Once you get something that is a good practical solution, you need to get the word out so it can help others. Their feedback may include ways to improve it. Don't get offended or proprietary about it. In fact, a really big idea will require a lot of people to achieve it properly. That's where self-control comes in. And keeping the peace, to ensure the wellbeing of all.

And we must never forget that the point of the message is about love. People focus on the times God's message doesn't get perfectly realized or communicated. They don't notice that not everything recorded in the Bible is meant to prescribe how we should behave. Some passages in scripture are precautionary tales. They describe people's imperfect attempts to follow God as well as the instances when they abandon his message altogether. And some people miss the point entirely, thinking it's all about punishing those who don't agree on the message. Those who think it's all about doing something to people they consider evil have the same mindset as those who shoot up schools and theaters and churches and synagogues and mosques. In their minds they are that lonely and proud hero Raymond Chandler described, the man of honor who punishes others' insolence with what they think is a “due and dispassionate revenge.” But they are not motivated by love for all and so they cannot dispense justice but only injustice.

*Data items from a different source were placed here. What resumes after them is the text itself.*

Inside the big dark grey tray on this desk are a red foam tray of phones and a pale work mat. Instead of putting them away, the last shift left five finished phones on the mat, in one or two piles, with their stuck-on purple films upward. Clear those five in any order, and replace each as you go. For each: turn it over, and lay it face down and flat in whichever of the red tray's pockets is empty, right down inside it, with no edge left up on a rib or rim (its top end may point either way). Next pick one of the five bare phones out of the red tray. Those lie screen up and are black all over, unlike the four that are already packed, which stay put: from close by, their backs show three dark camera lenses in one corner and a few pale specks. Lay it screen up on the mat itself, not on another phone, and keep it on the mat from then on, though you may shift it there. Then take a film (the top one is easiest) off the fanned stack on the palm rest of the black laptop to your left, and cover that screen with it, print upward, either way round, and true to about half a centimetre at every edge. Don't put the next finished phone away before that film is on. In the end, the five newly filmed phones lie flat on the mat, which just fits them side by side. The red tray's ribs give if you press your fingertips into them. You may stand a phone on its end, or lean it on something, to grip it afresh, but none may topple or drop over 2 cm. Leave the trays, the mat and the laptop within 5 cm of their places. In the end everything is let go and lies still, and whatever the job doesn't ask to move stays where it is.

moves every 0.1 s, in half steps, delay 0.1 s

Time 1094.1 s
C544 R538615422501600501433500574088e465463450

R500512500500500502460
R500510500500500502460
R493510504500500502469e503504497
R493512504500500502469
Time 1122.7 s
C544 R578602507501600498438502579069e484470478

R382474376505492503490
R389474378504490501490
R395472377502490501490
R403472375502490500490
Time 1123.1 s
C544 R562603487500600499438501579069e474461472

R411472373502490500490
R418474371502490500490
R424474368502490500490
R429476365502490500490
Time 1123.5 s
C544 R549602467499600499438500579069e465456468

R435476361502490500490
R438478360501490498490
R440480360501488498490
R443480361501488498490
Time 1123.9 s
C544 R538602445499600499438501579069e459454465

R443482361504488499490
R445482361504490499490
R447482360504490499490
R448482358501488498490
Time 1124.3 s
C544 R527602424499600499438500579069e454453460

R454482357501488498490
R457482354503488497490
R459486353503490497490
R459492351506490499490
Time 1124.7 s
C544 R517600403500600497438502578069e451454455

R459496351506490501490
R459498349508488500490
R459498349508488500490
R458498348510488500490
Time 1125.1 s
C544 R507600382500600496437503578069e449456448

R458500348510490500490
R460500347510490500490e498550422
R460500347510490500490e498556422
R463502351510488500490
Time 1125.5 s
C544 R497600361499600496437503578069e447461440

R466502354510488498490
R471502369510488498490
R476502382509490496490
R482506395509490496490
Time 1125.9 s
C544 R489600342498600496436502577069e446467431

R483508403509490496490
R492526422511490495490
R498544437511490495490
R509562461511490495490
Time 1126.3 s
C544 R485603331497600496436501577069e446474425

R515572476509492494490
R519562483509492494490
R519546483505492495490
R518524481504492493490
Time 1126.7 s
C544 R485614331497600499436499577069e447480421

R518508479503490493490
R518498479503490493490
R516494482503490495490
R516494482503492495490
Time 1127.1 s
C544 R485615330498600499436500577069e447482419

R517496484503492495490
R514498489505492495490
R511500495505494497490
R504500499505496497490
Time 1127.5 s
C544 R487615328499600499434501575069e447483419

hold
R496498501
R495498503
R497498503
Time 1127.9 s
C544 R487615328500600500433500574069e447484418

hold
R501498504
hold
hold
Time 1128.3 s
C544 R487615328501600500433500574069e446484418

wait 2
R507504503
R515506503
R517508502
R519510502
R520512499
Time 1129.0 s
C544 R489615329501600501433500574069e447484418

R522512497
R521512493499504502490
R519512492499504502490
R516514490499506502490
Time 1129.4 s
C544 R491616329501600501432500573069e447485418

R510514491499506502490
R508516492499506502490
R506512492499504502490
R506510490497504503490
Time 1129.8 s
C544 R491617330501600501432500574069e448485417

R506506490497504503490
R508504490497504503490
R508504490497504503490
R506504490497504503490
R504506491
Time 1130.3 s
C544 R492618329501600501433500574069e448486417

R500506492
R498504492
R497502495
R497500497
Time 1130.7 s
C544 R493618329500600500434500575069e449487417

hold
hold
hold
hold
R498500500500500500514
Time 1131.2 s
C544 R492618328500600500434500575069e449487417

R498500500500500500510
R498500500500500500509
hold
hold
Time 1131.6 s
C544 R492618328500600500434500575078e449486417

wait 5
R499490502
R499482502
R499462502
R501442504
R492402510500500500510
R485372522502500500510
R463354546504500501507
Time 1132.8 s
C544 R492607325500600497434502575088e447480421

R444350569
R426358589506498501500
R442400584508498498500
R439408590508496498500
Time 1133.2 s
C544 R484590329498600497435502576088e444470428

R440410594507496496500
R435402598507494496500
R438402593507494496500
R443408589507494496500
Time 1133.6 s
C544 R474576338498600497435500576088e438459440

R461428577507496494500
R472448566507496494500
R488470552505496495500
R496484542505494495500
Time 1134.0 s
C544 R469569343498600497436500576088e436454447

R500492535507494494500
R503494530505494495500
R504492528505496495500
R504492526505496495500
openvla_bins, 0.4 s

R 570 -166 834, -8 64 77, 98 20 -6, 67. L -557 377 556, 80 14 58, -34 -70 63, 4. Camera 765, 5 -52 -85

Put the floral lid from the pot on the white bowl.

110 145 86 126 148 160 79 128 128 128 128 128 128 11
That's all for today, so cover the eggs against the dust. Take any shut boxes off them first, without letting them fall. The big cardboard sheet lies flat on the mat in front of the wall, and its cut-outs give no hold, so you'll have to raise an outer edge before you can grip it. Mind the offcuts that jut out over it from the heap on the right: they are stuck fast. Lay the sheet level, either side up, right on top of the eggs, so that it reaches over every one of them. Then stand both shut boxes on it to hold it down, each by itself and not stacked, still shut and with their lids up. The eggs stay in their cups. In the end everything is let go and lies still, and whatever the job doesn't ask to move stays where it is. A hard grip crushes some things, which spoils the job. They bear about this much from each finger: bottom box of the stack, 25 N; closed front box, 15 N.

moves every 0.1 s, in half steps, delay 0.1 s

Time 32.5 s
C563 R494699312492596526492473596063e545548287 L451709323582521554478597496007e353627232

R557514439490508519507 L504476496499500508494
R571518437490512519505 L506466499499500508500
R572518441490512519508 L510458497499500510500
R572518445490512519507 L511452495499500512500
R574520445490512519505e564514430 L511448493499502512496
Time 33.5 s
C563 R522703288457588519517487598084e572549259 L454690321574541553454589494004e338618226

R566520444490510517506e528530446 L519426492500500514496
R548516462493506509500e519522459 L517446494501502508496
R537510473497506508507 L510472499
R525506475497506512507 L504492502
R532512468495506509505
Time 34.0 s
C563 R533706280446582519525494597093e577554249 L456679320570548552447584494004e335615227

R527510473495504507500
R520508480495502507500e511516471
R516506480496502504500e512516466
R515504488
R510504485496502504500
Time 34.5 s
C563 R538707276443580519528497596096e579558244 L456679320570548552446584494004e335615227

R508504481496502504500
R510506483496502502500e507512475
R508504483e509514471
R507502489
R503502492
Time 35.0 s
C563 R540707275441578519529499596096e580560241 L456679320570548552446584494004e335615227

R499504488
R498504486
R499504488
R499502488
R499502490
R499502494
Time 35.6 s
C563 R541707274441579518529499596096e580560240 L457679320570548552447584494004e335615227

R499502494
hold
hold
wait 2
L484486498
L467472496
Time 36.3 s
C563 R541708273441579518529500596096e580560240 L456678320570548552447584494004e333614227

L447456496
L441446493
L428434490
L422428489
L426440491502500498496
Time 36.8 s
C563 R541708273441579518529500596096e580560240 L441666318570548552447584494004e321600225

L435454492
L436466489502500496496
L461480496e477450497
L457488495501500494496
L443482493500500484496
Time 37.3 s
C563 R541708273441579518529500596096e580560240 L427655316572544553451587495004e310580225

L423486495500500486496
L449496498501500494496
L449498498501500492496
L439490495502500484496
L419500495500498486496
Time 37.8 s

Not only is the lone hero a fiction in the world, it is not something for Christians to imitate. Some think they can be Lone Ranger Christians, not needing the church and its resources and people. But how are we to incarnate and communicate the good news of God's love apart from others who are also committed to showing God's love? As it says in 1 John, “Beloved, let us love one another, because love is from God; everyone who loves is born of God and knows God. Whoever does not love does not know God, for God is love. God's love was revealed among us in this way: God sent his only Son into the world that we might live through him...No one has ever seen God; if we love one another, God lives in us, and his love is perfected in us.” (1 John 4:7-9, 12)

It is not so important that people grasp the theology of the Trinity as it is that they see that divine love embodied in us. That's a tall order. So we must listen to and digest the words of God the Father. We must watch and imitate the actions of God the Son. We must open ourselves to and be filled with God the Spirit. We need to do everything in harmony with the God who is love, and from whom all blessings, like justice, peace, wisdom, self-control, courage, patience, perseverance and every good thing, flow.